Sin embargo, faltaban todavía varias horas para que empezaran las transacciones en la taberna, por lo que, antes de dirigirme allí, decidí visitar la dirección que me había proporcionado Hilltop. Así pues, a las diez, Leónidas vino a buscarme a mis aposentos y juntos nos encaminamos al sur, hacia la posada de Evont Street. El trayecto desde el corazón de Filadelfia hasta Southwark fue como presenciar, aceleradamente, cómo un rostro joven se marchitaba con la edad. Las casas de ladrillo rojo, al principio majestuosas y bien atendidas, se convertían, una bocacalle más allá, en viviendas desvencijadas y descuidadas. Un par de calles después, pasaban a ser casas de madera y, algo más allá, estas eran ya poco más que chabolas. Los estirados comerciantes, los especuladores frenéticos y los cuáqueros ricos daban paso a obreros pobres, a papistas y presbiterianos, a curiosos forasteros llegados de Polonia, Rusia y otras tierras lejanas, y a negros libres que pregonaban ostras y sopa de pimienta en sus carritos. Entre estos últimos, alguno llevaba la misma ropa sencilla que uno podía ver en un blanco, pero había mujeres que se cubrían la cabeza con pañuelos de brillantes colores y curiosos estampados, vestigio de sus orígenes salvajes.

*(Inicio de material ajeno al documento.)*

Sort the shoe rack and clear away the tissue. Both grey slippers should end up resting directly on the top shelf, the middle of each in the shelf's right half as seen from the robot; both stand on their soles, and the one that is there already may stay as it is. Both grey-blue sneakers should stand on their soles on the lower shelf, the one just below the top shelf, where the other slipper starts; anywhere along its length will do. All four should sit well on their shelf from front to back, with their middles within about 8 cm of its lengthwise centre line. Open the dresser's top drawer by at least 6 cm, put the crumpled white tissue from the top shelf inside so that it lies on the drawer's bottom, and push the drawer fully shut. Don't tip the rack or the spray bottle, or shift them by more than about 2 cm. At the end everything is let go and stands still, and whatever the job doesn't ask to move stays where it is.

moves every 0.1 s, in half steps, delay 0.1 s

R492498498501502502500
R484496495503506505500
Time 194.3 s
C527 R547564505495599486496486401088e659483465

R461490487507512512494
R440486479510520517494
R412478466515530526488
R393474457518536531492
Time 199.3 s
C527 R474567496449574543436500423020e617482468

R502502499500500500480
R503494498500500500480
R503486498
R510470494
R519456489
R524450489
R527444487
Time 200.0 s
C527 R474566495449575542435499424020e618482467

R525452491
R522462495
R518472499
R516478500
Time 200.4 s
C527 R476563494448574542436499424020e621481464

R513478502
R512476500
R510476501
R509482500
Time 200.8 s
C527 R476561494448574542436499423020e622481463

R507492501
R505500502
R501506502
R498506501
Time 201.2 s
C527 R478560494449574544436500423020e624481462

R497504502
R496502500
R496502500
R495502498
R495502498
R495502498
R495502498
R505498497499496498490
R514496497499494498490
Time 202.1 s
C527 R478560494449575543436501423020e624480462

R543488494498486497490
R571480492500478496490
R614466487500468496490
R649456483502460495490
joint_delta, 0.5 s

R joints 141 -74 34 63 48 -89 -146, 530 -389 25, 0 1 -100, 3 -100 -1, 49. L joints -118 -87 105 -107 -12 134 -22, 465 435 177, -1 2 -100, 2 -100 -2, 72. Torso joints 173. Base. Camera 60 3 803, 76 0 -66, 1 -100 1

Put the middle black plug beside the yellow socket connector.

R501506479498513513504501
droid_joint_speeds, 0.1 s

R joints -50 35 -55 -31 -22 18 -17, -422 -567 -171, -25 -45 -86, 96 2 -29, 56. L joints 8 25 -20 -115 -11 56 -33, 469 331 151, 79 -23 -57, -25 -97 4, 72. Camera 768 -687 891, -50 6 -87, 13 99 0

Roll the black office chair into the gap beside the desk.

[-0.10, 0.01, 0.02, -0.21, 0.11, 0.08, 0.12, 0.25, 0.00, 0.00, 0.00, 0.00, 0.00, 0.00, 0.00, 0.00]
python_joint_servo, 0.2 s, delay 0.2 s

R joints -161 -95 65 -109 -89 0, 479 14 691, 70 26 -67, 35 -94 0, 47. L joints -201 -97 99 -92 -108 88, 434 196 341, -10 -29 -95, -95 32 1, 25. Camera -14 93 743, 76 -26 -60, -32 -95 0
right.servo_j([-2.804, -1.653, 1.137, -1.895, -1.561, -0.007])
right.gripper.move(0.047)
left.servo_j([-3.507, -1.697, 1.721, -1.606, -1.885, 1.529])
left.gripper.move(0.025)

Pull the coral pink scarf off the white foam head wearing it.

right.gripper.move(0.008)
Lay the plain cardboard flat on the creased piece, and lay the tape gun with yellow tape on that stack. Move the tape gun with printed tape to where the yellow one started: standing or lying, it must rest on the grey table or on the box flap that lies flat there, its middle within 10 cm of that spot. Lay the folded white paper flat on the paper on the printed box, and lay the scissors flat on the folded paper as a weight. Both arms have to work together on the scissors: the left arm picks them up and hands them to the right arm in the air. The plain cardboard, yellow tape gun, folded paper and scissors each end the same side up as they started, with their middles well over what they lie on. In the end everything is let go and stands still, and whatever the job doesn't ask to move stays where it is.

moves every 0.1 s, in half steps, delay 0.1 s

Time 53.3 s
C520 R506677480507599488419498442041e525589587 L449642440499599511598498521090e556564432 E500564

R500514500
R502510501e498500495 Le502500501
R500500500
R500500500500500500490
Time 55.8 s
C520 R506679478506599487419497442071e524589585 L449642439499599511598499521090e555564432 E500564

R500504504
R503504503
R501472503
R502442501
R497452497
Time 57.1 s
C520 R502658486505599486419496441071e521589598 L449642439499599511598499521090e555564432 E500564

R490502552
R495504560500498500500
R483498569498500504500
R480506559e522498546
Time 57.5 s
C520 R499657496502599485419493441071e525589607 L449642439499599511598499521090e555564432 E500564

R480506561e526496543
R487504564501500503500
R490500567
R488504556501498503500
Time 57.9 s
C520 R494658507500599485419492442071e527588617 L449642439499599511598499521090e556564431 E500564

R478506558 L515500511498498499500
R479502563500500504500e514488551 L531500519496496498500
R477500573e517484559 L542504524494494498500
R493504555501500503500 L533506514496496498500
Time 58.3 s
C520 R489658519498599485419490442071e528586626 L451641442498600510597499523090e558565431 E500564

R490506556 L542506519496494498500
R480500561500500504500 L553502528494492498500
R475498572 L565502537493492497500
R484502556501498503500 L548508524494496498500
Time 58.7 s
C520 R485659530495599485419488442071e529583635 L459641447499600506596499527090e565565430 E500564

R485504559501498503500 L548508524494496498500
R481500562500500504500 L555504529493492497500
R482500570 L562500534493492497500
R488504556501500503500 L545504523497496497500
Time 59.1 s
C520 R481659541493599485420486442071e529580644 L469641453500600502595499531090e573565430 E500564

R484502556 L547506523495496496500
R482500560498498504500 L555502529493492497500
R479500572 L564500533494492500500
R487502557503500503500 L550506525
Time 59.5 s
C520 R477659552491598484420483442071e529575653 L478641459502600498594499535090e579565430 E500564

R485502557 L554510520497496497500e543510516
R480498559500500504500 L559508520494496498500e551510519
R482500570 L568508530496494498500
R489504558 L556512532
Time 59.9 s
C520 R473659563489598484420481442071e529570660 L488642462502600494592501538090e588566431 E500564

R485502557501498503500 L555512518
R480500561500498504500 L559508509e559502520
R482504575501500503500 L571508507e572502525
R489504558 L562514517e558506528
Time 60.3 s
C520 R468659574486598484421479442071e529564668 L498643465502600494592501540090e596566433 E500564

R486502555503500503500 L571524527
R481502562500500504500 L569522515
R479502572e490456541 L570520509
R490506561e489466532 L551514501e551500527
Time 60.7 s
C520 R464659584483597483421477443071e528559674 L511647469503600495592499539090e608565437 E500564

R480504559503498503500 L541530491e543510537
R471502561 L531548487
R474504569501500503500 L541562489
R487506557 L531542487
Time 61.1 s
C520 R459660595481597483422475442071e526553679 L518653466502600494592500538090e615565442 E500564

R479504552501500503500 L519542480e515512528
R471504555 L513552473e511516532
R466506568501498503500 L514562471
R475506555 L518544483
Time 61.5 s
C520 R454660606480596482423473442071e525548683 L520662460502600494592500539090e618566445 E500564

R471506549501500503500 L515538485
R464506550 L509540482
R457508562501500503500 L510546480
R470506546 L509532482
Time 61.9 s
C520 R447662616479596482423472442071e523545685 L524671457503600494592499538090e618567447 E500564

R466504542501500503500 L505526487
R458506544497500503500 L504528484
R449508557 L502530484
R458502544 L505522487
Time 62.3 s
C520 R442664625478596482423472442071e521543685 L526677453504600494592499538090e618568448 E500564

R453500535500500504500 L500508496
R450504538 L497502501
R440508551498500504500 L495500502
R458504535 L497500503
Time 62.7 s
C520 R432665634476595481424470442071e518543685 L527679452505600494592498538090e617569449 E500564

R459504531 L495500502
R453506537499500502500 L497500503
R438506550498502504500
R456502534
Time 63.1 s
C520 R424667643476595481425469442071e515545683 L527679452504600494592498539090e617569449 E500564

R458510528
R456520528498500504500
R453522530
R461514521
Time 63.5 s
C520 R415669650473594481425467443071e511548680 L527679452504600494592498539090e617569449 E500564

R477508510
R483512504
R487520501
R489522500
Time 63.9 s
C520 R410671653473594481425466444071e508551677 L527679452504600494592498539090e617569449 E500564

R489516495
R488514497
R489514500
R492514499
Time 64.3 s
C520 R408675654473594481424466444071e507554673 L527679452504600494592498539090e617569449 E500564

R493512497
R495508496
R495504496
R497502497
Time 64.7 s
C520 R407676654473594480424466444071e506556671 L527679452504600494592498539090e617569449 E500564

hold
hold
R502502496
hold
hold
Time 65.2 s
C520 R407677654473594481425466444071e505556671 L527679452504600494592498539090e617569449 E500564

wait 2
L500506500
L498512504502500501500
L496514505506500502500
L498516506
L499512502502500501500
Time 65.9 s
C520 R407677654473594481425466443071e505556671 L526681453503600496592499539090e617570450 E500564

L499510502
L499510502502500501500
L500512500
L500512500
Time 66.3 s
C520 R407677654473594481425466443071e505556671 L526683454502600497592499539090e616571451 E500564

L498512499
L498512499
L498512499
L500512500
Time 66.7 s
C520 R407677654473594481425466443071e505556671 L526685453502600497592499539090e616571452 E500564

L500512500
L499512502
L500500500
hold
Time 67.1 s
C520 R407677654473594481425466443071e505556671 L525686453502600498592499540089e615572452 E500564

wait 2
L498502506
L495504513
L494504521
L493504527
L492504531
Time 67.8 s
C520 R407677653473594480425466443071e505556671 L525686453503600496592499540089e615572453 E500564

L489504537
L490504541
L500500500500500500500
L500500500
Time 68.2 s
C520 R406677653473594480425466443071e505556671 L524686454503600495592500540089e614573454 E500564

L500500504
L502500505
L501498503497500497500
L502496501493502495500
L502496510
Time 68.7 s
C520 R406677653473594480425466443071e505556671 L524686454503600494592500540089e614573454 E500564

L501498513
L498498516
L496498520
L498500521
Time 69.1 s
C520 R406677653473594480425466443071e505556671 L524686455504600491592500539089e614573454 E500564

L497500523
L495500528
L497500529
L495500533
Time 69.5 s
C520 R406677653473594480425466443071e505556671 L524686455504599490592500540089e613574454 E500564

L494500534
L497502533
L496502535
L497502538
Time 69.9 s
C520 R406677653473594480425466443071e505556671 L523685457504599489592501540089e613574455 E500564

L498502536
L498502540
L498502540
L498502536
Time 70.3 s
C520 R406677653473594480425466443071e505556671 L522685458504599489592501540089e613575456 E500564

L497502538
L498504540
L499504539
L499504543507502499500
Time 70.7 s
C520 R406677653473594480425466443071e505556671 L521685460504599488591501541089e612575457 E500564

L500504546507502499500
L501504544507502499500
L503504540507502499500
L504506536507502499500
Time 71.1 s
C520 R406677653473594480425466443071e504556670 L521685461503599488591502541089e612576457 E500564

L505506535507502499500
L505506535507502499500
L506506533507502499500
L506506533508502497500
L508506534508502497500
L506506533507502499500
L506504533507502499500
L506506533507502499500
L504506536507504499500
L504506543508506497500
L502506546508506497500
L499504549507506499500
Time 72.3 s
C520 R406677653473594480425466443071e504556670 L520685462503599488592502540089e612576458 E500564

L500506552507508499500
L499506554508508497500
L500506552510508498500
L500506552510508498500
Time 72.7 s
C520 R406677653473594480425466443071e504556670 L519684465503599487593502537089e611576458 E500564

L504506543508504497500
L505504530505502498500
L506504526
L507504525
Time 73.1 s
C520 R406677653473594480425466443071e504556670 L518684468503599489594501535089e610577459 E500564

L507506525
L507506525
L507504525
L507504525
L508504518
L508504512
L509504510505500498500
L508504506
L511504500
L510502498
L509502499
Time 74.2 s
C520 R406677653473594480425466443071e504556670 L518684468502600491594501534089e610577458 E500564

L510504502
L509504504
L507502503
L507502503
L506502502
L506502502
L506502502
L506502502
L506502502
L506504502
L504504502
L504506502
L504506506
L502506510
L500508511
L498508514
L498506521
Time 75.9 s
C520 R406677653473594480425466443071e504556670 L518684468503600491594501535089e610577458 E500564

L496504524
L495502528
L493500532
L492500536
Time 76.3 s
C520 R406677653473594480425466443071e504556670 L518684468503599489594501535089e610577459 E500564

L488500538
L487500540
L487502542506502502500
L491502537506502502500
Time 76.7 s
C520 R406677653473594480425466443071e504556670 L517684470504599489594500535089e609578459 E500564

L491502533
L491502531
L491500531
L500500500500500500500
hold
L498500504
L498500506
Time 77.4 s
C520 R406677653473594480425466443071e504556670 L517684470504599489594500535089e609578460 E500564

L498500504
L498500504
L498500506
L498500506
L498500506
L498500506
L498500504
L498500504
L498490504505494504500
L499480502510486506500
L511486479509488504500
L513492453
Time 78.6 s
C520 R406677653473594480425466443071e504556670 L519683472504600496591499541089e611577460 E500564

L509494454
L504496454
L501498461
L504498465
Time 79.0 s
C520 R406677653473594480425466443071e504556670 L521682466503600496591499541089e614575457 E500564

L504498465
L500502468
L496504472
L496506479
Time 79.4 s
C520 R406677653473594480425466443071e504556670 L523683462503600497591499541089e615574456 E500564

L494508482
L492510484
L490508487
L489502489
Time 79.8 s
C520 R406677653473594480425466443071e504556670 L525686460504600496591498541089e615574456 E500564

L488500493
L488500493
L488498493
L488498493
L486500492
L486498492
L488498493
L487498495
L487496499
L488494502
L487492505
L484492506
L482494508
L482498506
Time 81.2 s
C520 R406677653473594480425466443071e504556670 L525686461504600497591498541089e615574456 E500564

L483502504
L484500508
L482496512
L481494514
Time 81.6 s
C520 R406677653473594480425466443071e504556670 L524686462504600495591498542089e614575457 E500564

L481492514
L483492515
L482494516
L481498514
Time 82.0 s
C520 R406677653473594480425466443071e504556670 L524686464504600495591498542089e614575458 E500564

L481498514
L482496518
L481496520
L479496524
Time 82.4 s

Leónidas continuó mirando al frente, pero me pareció que conocía a más de una de aquellas personas y me dio la extraña impresión de que no le gustaba que lo vieran conmigo. De hecho, estábamos a menos de tres bocacalles de nuestro destino cuando un muchacho negro de catorce o quince años, vestido con unos gruesos calzones verdes de lana y un sobretodo andrajoso, se acercó a él a la carrera.

– Hola, León, ¿este es tu amo? -inquirió el chico con una voz un tanto monótona.

– Lárgate -le dijo Leónidas en un susurro.

El muchacho se volvió hacia mí.

– Eh, hombre blanco, ¿por qué no lo libera como le prometió? -me preguntó el mocoso.

Leónidas hizo un gesto para ahuyentarlo y el chico, afortunadamente, escapó corriendo.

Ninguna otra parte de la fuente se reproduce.